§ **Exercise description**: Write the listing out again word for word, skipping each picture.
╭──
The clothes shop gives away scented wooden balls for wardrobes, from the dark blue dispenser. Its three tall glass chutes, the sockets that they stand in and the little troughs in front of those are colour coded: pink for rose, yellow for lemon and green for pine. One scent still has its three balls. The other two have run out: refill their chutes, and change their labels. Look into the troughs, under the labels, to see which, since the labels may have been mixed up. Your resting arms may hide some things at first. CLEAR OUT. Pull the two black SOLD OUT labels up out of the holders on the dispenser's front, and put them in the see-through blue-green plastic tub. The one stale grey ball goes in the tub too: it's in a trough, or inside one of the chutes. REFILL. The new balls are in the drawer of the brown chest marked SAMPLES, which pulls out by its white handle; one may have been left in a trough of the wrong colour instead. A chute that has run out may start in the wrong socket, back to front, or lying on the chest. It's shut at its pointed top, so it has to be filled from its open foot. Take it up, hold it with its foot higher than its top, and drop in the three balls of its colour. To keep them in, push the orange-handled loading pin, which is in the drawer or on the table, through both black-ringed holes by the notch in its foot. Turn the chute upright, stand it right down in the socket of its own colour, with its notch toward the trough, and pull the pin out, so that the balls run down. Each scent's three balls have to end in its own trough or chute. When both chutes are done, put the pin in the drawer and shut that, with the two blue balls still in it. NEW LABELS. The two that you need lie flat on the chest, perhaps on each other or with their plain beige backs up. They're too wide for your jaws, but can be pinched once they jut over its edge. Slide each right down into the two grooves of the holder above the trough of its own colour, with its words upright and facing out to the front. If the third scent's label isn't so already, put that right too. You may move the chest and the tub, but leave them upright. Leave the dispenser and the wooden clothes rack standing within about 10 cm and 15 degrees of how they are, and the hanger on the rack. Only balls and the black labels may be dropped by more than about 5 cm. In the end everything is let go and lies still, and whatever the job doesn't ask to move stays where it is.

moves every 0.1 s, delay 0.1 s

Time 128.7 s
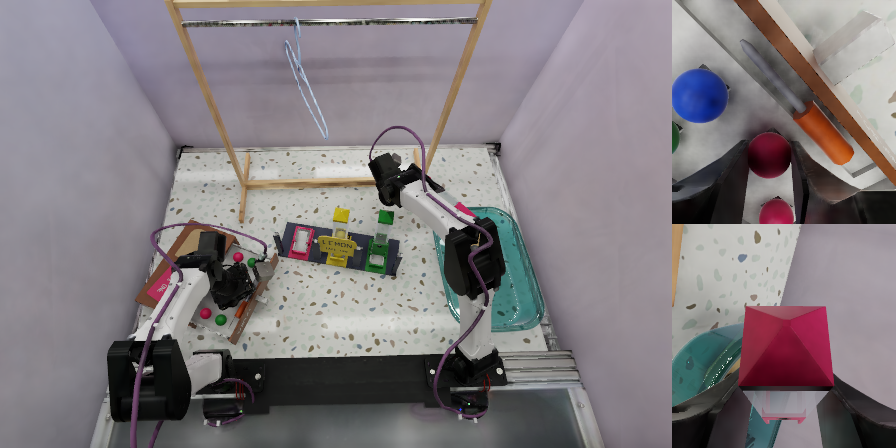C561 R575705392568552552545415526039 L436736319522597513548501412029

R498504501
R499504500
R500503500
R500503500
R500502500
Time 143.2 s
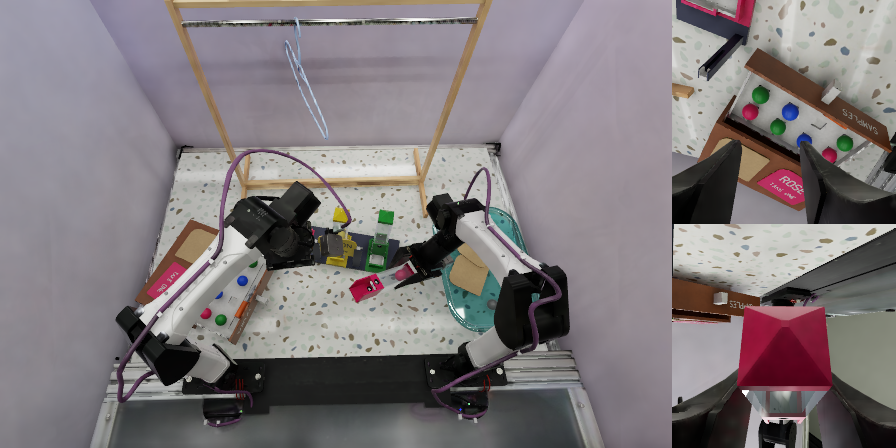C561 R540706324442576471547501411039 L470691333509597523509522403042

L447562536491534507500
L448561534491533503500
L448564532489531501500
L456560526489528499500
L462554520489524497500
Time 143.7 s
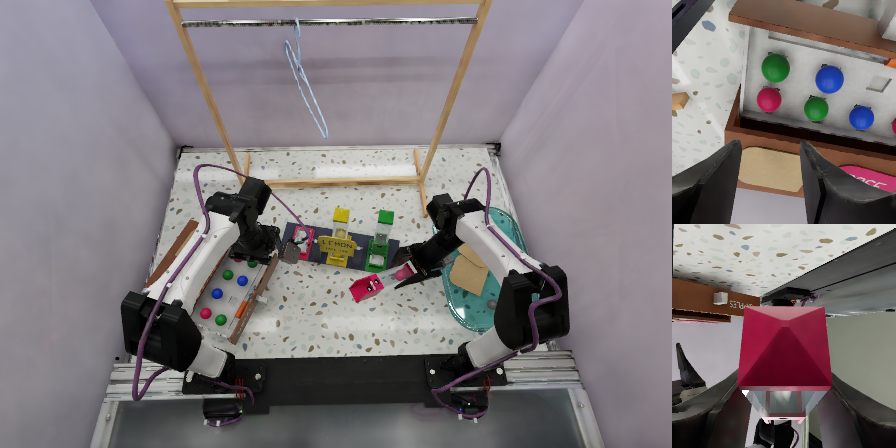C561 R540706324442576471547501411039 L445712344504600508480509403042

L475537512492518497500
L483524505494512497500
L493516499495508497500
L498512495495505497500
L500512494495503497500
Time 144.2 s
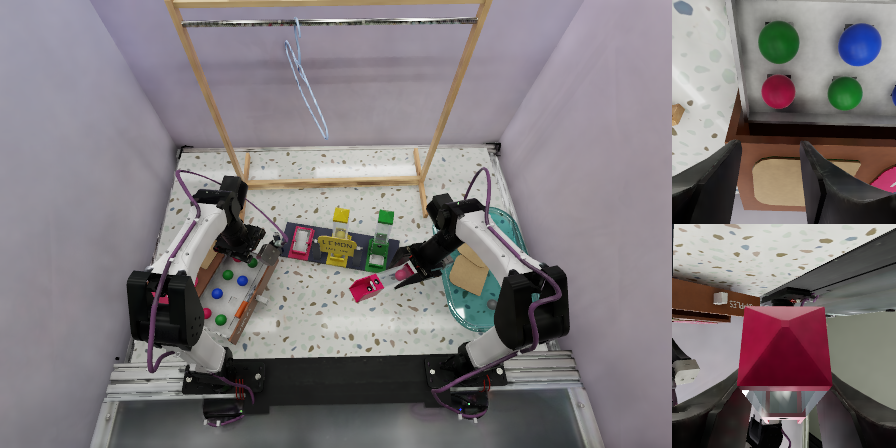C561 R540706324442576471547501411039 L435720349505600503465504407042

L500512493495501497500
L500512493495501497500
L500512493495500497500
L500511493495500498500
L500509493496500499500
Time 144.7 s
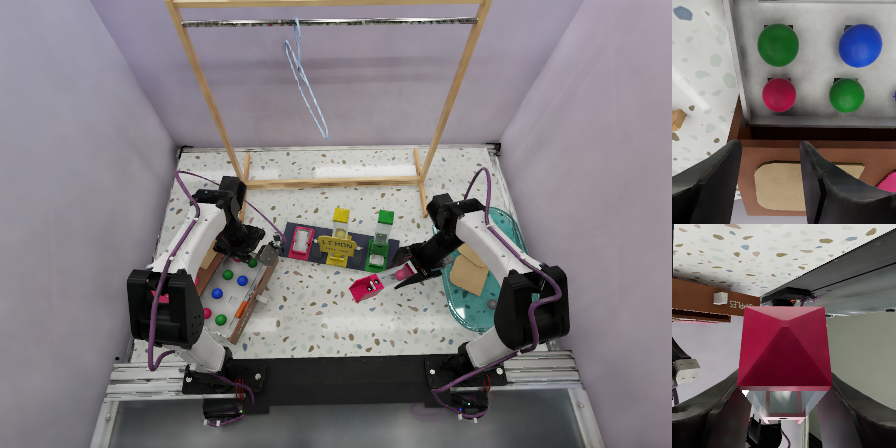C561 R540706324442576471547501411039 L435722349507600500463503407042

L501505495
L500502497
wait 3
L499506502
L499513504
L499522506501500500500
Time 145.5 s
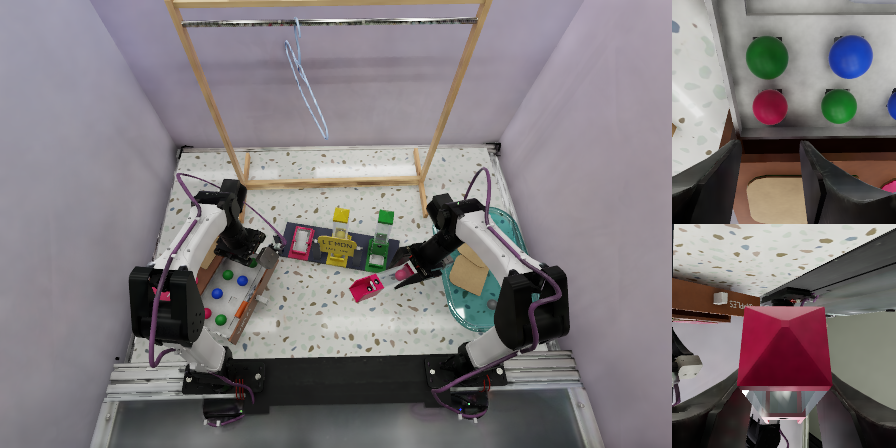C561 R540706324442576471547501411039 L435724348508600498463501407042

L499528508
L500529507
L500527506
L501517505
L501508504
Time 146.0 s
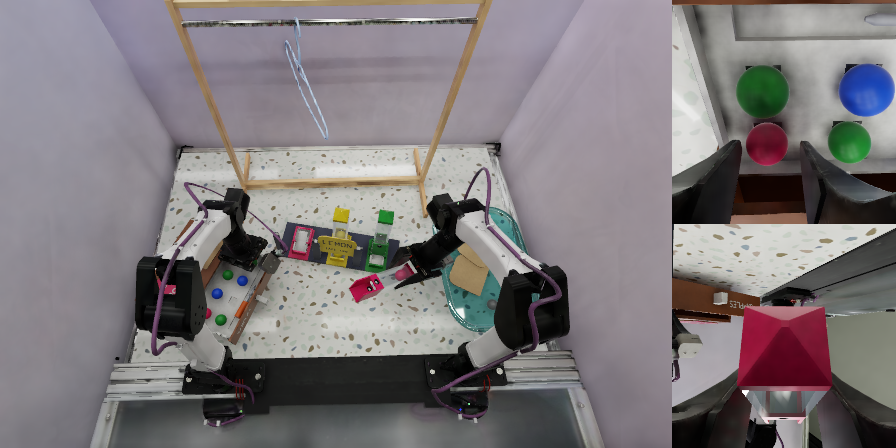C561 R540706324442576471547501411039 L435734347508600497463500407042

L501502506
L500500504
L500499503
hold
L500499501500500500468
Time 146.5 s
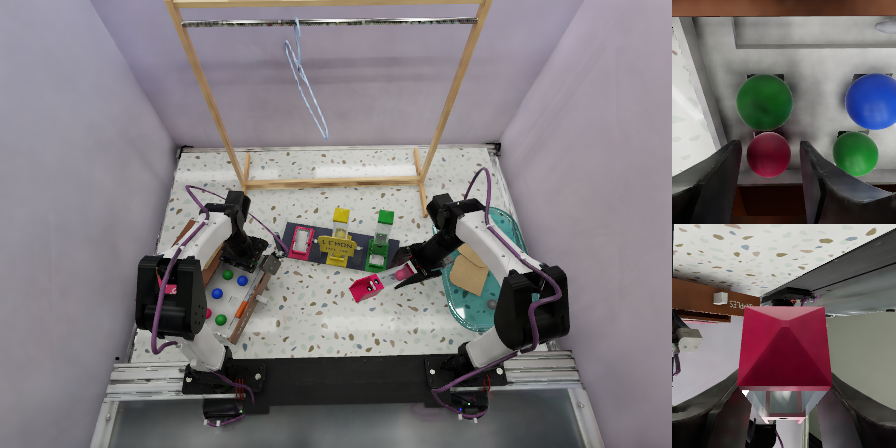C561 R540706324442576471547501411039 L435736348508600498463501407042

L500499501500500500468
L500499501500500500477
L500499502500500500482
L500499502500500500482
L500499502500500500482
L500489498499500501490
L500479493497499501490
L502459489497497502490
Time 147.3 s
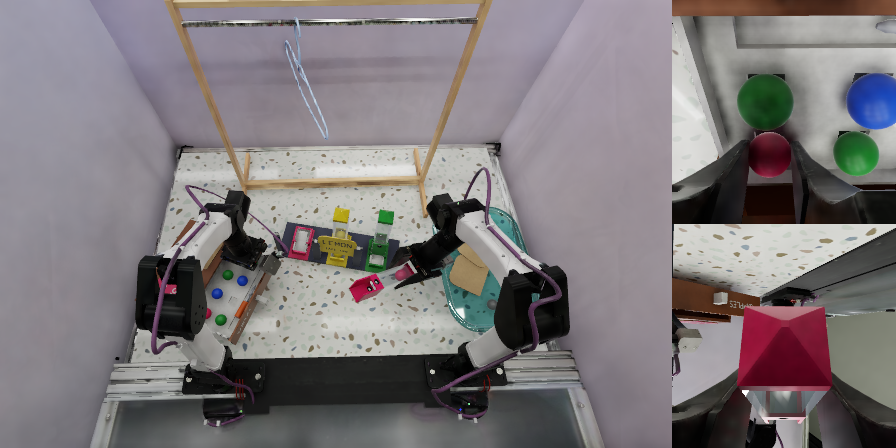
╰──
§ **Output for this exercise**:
The clothes shop gives away scented wooden balls for wardrobes, from the dark blue dispenser. Its three tall glass chutes, the sockets that they stand in and the little troughs in front of those are colour coded: pink for rose, yellow for lemon and green for pine. One scent still has its three balls. The other two have run out: refill their chutes, and change their labels. Look into the troughs, under the labels, to see which, since the labels may have been mixed up. Your resting arms may hide some things at first. CLEAR OUT. Pull the two black SOLD OUT labels up out of the holders on the dispenser's front, and put them in the see-through blue-green plastic tub. The one stale grey ball goes in the tub too: it's in a trough, or inside one of the chutes. REFILL. The new balls are in the drawer of the brown chest marked SAMPLES, which pulls out by its white handle; one may have been left in a trough of the wrong colour instead. A chute that has run out may start in the wrong socket, back to front, or lying on the chest. It's shut at its pointed top, so it has to be filled from its open foot. Take it up, hold it with its foot higher than its top, and drop in the three balls of its colour. To keep them in, push the orange-handled loading pin, which is in the drawer or on the table, through both black-ringed holes by the notch in its foot. Turn the chute upright, stand it right down in the socket of its own colour, with its notch toward the trough, and pull the pin out, so that the balls run down. Each scent's three balls have to end in its own trough or chute. When both chutes are done, put the pin in the drawer and shut that, with the two blue balls still in it. NEW LABELS. The two that you need lie flat on the chest, perhaps on each other or with their plain beige backs up. They're too wide for your jaws, but can be pinched once they jut over its edge. Slide each right down into the two grooves of the holder above the trough of its own colour, with its words upright and facing out to the front. If the third scent's label isn't so already, put that right too. You may move the chest and the tub, but leave them upright. Leave the dispenser and the wooden clothes rack standing within about 10 cm and 15 degrees of how they are, and the hanger on the rack. Only balls and the black labels may be dropped by more than about 5 cm. In the end everything is let go and lies still, and whatever the job doesn't ask to move stays where it is.

moves every 0.1 s, delay 0.1 s

Time 128.7 s
C561 R575705392568552552545415526039 L436736319522597513548501412029

R498504501
R499504500
R500503500
R500503500
R500502500
Time 143.2 s
C561 R540706324442576471547501411039 L470691333509597523509522403042

L447562536491534507500
L448561534491533503500
L448564532489531501500
L456560526489528499500
L462554520489524497500
Time 143.7 s
C561 R540706324442576471547501411039 L445712344504600508480509403042

L475537512492518497500
L483524505494512497500
L493516499495508497500
L498512495495505497500
L500512494495503497500
Time 144.2 s
C561 R540706324442576471547501411039 L435720349505600503465504407042

L500512493495501497500
L500512493495501497500
L500512493495500497500
L500511493495500498500
L500509493496500499500
Time 144.7 s
C561 R540706324442576471547501411039 L435722349507600500463503407042

L501505495
L500502497
wait 3
L499506502
L499513504
L499522506501500500500
Time 145.5 s
C561 R540706324442576471547501411039 L435724348508600498463501407042

L499528508
L500529507
L500527506
L501517505
L501508504
Time 146.0 s
C561 R540706324442576471547501411039 L435734347508600497463500407042

L501502506
L500500504
L500499503
hold
L500499501500500500468
Time 146.5 s
C561 R540706324442576471547501411039 L435736348508600498463501407042

L500499501500500500468
L500499501500500500477
L500499502500500500482
L500499502500500500482
L500499502500500500482
L500489498499500501490
L500479493497499501490
L502459489497497502490
Time 147.3 s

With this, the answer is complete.